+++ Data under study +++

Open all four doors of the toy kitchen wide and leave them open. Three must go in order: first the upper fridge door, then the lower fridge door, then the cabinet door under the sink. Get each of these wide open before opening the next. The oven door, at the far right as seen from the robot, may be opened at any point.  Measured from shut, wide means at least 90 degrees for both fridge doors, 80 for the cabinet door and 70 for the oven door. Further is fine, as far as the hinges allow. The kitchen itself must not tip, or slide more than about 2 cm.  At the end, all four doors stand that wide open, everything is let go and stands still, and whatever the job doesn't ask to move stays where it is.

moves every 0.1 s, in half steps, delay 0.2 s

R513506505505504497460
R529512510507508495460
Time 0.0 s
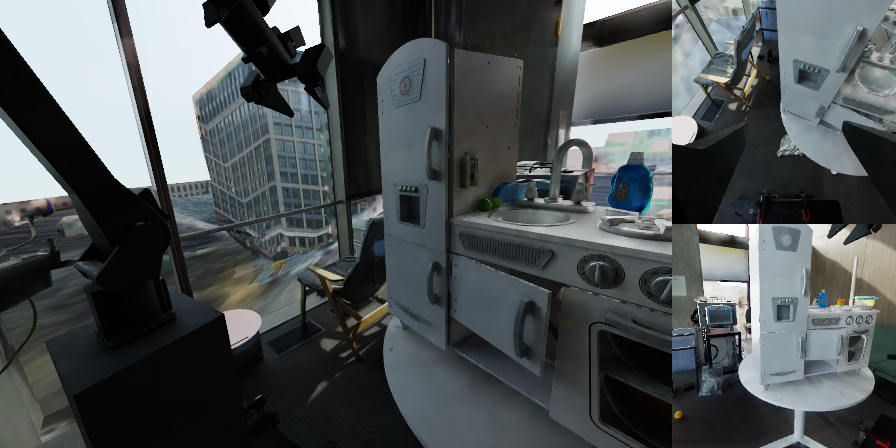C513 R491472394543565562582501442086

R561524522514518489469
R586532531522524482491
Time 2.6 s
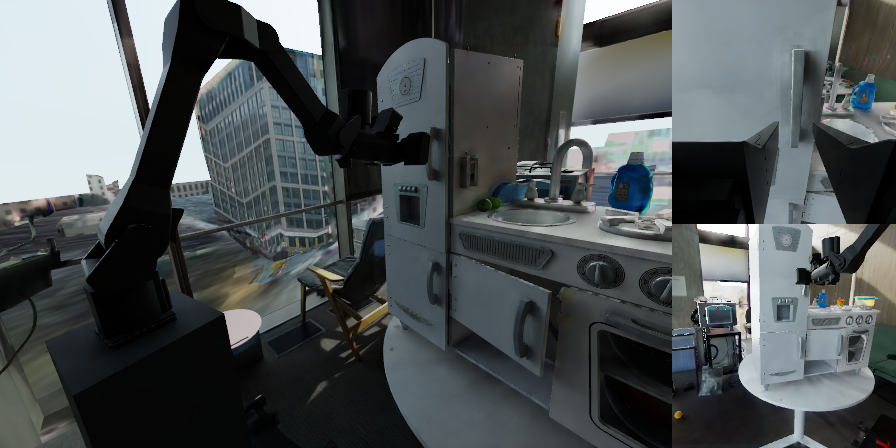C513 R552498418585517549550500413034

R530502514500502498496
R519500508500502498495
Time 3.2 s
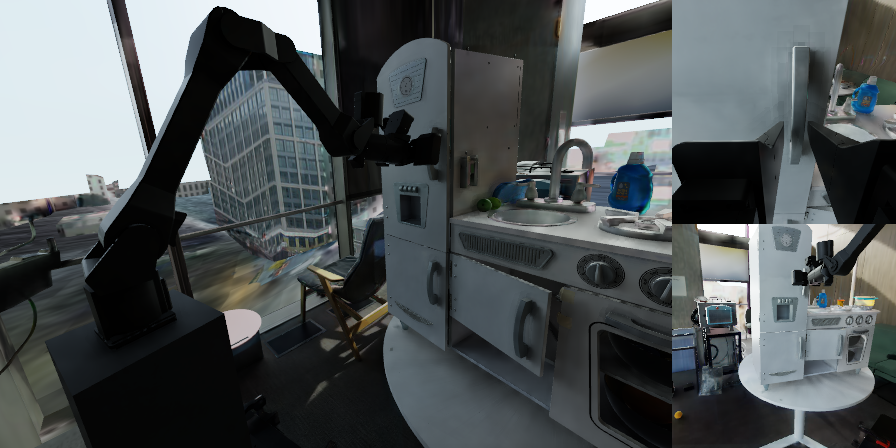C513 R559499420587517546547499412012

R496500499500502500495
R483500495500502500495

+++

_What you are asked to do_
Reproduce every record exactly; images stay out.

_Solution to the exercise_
Open all four doors of the toy kitchen wide and leave them open. Three must go in order: first the upper fridge door, then the lower fridge door, then the cabinet door under the sink. Get each of these wide open before opening the next. The oven door, at the far right as seen from the robot, may be opened at any point.  Measured from shut, wide means at least 90 degrees for both fridge doors, 80 for the cabinet door and 70 for the oven door. Further is fine, as far as the hinges allow. The kitchen itself must not tip, or slide more than about 2 cm.  At the end, all four doors stand that wide open, everything is let go and stands still, and whatever the job doesn't ask to move stays where it is.

moves every 0.1 s, in half steps, delay 0.2 s

R513506505505504497460
R529512510507508495460
Time 0.0 s
C513 R491472394543565562582501442086

R561524522514518489469
R586532531522524482491
Time 2.6 s
C513 R552498418585517549550500413034

R530502514500502498496
R519500508500502498495
Time 3.2 s
C513 R559499420587517546547499412012

R496500499500502500495
R483500495500502500495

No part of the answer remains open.